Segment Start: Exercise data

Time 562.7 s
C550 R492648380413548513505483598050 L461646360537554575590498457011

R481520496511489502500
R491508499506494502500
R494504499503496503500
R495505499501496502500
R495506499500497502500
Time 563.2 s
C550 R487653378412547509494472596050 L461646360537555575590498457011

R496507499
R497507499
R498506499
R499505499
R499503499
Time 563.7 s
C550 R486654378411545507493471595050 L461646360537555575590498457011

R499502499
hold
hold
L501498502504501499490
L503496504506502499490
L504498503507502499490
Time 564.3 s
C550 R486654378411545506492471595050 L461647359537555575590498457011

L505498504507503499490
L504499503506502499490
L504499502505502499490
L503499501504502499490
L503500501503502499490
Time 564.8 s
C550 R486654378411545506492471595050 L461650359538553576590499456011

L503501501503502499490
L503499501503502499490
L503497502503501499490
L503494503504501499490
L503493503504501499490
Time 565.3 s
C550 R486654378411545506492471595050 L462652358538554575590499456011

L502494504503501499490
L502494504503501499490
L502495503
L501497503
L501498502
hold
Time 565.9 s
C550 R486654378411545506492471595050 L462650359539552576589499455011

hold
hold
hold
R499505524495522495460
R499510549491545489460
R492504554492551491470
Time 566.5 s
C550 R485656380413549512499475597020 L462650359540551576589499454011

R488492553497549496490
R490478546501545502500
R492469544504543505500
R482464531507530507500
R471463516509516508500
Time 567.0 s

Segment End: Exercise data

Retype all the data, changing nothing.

Time 562.7 s
C550 R492648380413548513505483598050 L461646360537554575590498457011

R481520496511489502500
R491508499506494502500
R494504499503496503500
R495505499501496502500
R495506499500497502500
Time 563.2 s
C550 R487653378412547509494472596050 L461646360537555575590498457011

R496507499
R497507499
R498506499
R499505499
R499503499
Time 563.7 s
C550 R486654378411545507493471595050 L461646360537555575590498457011

R499502499
hold
hold
L501498502504501499490
L503496504506502499490
L504498503507502499490
Time 564.3 s
C550 R486654378411545506492471595050 L461647359537555575590498457011

L505498504507503499490
L504499503506502499490
L504499502505502499490
L503499501504502499490
L503500501503502499490
Time 564.8 s
C550 R486654378411545506492471595050 L461650359538553576590499456011

L503501501503502499490
L503499501503502499490
L503497502503501499490
L503494503504501499490
L503493503504501499490
Time 565.3 s
C550 R486654378411545506492471595050 L462652358538554575590499456011

L502494504503501499490
L502494504503501499490
L502495503
L501497503
L501498502
hold
Time 565.9 s
C550 R486654378411545506492471595050 L462650359539552576589499455011

hold
hold
hold
R499505524495522495460
R499510549491545489460
R492504554492551491470
Time 566.5 s
C550 R485656380413549512499475597020 L462650359540551576589499454011

R488492553497549496490
R490478546501545502500
R492469544504543505500
R482464531507530507500
R471463516509516508500
Time 567.0 s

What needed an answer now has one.